Martin Scorsese has something important on his mind. No, not Marvel movies; he’s made it clear that those are dangerously unimportant. It’s legacy. Scorsese’s career has long been inextricable from the legacy of cinema: he helped spearhead the New Hollywood of the 70s, a bygone era when the biggest movies were steered by artistic vision; he founded The Film Foundation and the World Cinema Foundation, the leading non-profits in film preservation; and he democratizes the craft by financing movies from women and people of color. And now, in his older years, he’s more cognizant than ever of the legacy he’s leaving behind—and of the dwindling time he has left to do so. According to Scorsese himself, making The Irishman was “learning to die”.

Indeed, The Irishman is a film that’s intimately concerned with the endgame. No, not that endgame; the ultimate endgame—the end from which there’s no return, a concept that proves difficult to grasp for the movies that draw Scorsese’s ire. The Irishman chronicles the life of Frank Sheeran, a mafia hitman who spent his final days confessing to high-profile crimes. Those confessions were documented in the 2004 memoir I Heard You Paint Houses, but many of Sheeran’s claims were later discredited, rendering the memoir a potential work of fiction. That’s no matter to Scorsese, though, who reworks the story into a parable about passing away.

The Irishman opens on those final days of Sheeran’s life, taking us through his nursing home in a winding Steadicam shot reminiscent of Goodfellas’ Copacabana entrance. This allusion immediately clothes The Irishman in the garb of Goodfellas and Casino: Scorsese is again tracking the rise and fall of historical American gangsters. But where his past films ended with the twilight of gangsters’ careers, The Irishman marches on to a more distant twilight—imagine if Goodfellas went on for an additional hour, watching Henry Hill adjust to life as a “schnook”, as he so memorably lamented in the film’s final line. The intrusion of law into a criminal enterprise is not the end of a gangster’s story. The Irishman coaxes us into that mindset by unleashing the specter of death posthaste—even characters’ introductory title cards include details of their demise.

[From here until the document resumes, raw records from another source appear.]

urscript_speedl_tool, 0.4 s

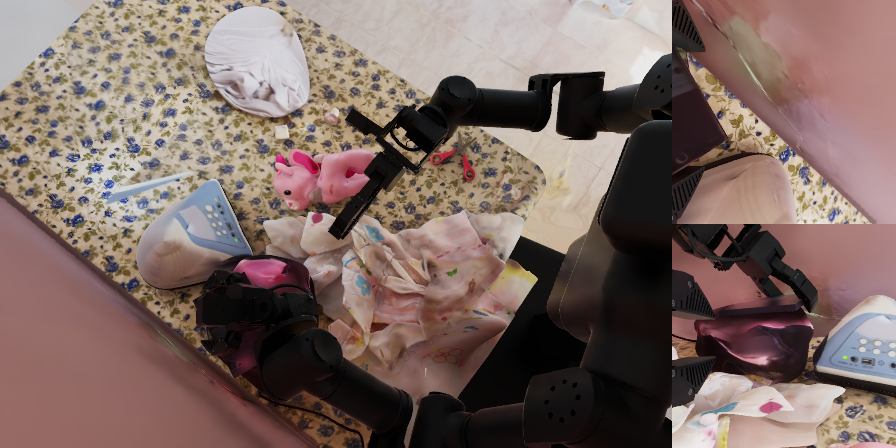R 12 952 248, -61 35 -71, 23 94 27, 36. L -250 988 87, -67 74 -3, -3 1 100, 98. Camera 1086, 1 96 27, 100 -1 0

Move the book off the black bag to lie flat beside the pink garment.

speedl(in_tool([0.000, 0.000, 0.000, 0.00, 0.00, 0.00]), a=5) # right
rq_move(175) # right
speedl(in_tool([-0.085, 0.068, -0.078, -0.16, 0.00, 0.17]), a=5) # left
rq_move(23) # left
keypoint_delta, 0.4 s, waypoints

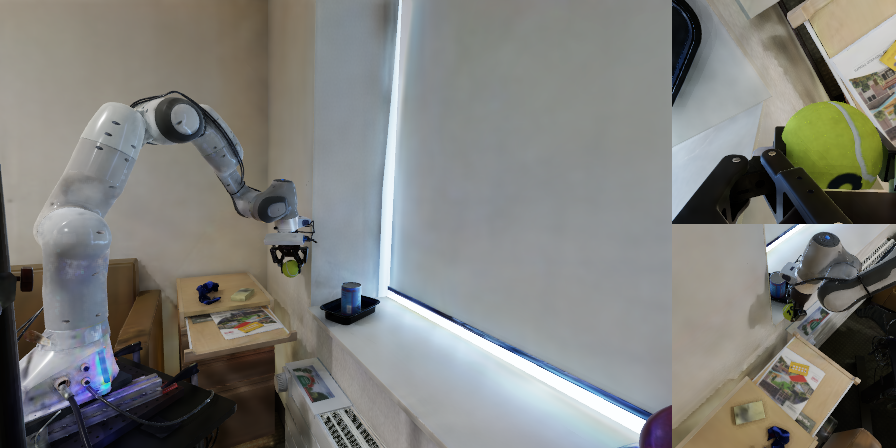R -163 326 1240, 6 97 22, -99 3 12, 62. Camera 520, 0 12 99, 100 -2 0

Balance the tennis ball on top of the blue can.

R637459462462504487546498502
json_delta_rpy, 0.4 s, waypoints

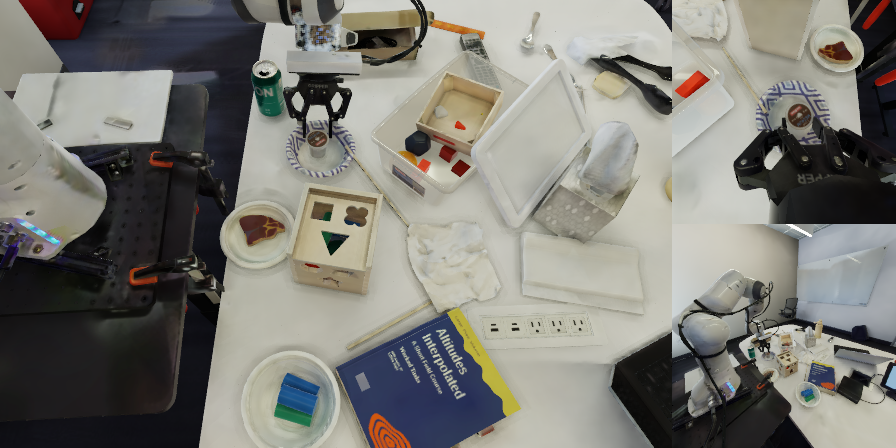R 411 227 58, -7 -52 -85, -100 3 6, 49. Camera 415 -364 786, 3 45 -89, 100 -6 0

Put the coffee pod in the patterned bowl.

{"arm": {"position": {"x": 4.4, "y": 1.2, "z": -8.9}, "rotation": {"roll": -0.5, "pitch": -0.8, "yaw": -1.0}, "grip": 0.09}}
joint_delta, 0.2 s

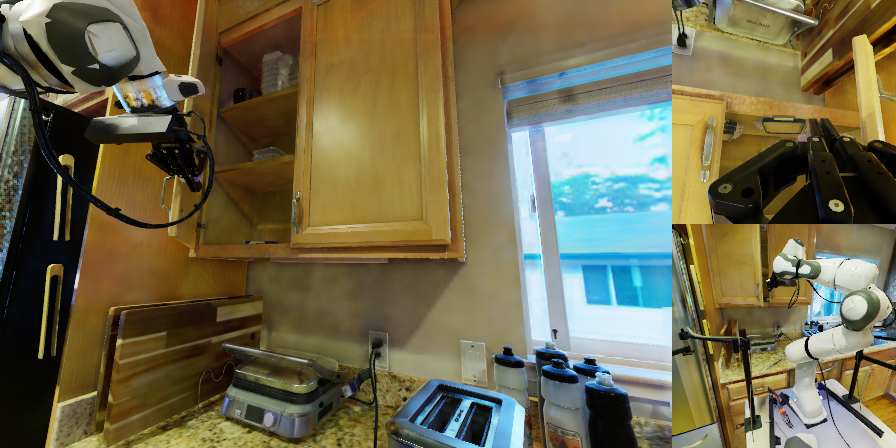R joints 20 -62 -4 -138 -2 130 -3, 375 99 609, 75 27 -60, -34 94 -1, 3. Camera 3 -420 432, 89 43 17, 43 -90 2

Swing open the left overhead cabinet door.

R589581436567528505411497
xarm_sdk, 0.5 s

The first couple hours of The Irishman follow Sheeran as he intermingles with these doomed personalities. After working for mobster Russell Bufalino as a house painter (read: blood splatterer), he’s enlisted by labor union leader Jimmy Hoffa—a name that’ll ring as famous, infamous, or unfamiliar, depending on your background and age. The bulk of the movie consists of Sheeran’s exploits with Hoffa and Bufalino, variably working with or against each other as the tides of the underworld turn. With sharp dialogue from Schindler’s List scribe Steven Zaillian and reliable chemistry between De Niro, Pacino, and Pesci—actors with their own self-reflexive legacies—the first hours of The Irishman are replete with indelible mafia tales.

In keeping with Scorsese’s late-period work, these tales are circuitous and laid-back, which is accentuated by a score that’s practically easy listening. Veteran editor Thelma Schoonmaker keeps things moving along at a clip, despite the length and relaxed pace. But even if The Irishman never bores, it’s hard to escape the feeling that it doesn’t build. As the first hours of the movie meander through decades of events, a cohesive sense of causality is lost, and scenes commence without shrewd regard for what came before. It’s almost as if we’re watching Sheeran’s dying fever dream of his past—absorbing, but disorienting.

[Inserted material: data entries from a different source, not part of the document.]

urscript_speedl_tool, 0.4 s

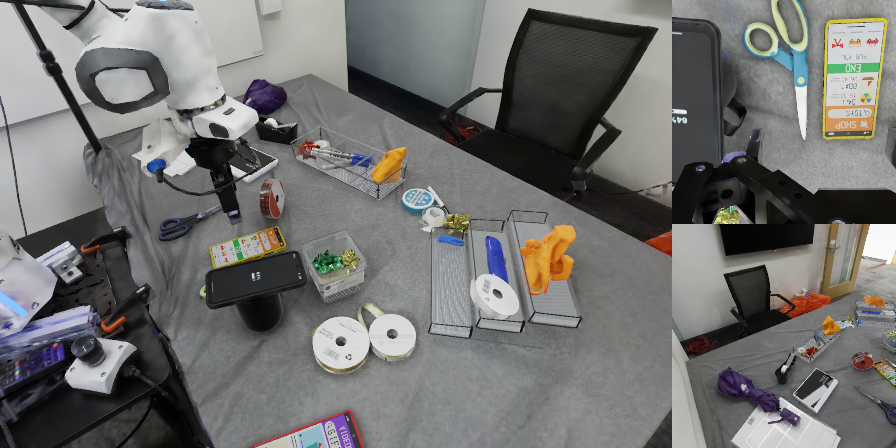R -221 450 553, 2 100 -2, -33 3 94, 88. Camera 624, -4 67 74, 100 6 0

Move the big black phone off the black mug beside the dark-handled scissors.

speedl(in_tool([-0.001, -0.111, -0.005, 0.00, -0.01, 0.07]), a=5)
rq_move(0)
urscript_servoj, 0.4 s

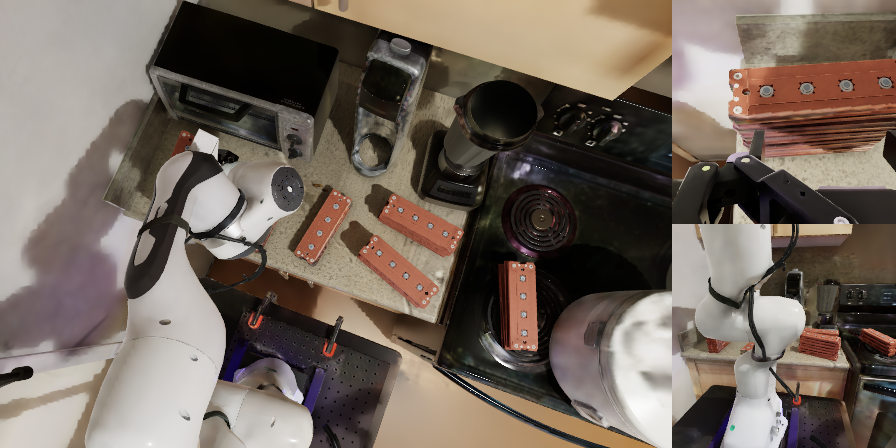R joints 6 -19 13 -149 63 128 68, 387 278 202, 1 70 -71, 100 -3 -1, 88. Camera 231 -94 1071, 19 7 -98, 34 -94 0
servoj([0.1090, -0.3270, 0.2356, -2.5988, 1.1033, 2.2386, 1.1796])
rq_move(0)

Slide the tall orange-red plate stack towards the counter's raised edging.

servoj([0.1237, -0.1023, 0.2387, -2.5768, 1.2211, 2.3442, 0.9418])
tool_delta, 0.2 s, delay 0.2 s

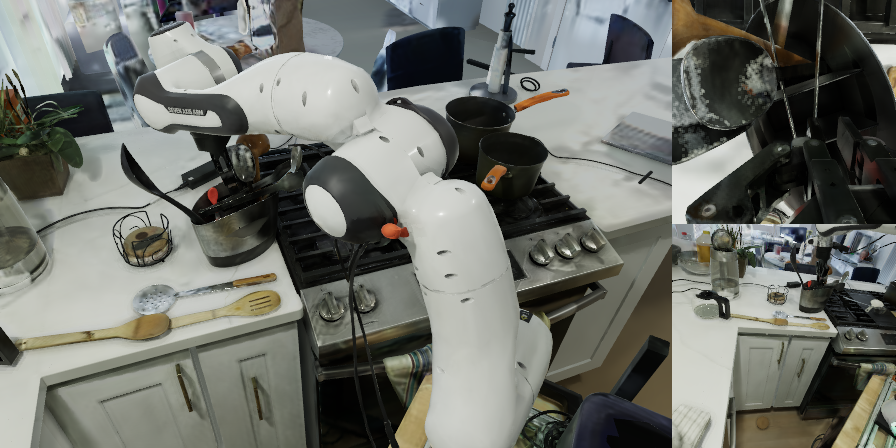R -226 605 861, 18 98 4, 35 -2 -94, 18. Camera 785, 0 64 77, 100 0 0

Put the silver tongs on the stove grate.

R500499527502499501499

But then The Irishman enters its final hour, and it all comes together with a crushing blow. We’re reminded that we are, in fact, hearing Sheeran’s stories from his end-of-life perspective. The life of a gangster continues past prison sentences, past the witness protection program, past egg noodles and ketchup. At some point, the trail goes cold, and your past isn’t going to keep you warm. The Irishman’s denouement reaches a level of poignancy rivaled in Scorsese’s oeuvre only by Silence: every mafia brute is an eventual old man, and in that ultimate culmination, they shall know what their legacy hath wrought. It’s a conclusion that bookends a major part of Scorsese’s legacy, something like The Godfather Part III done right. It also finds Robert De Niro, Scorsese’s longtime muse, at the height of his acting ability—De Niro musters a performance that might be a career-best.

Though The Irishman’s ending does a marvelous job of validating what precedes it, the memory still remains of those middle hours, when the looseness of Sheeran’s recollections had not yet been subverted. But it’s a small mark on the experience—just as small as the occasional foibles of the de-aging effects—and it doesn’t lessen the staying power of The Irishman, a definitive film with its eyes on the finish line.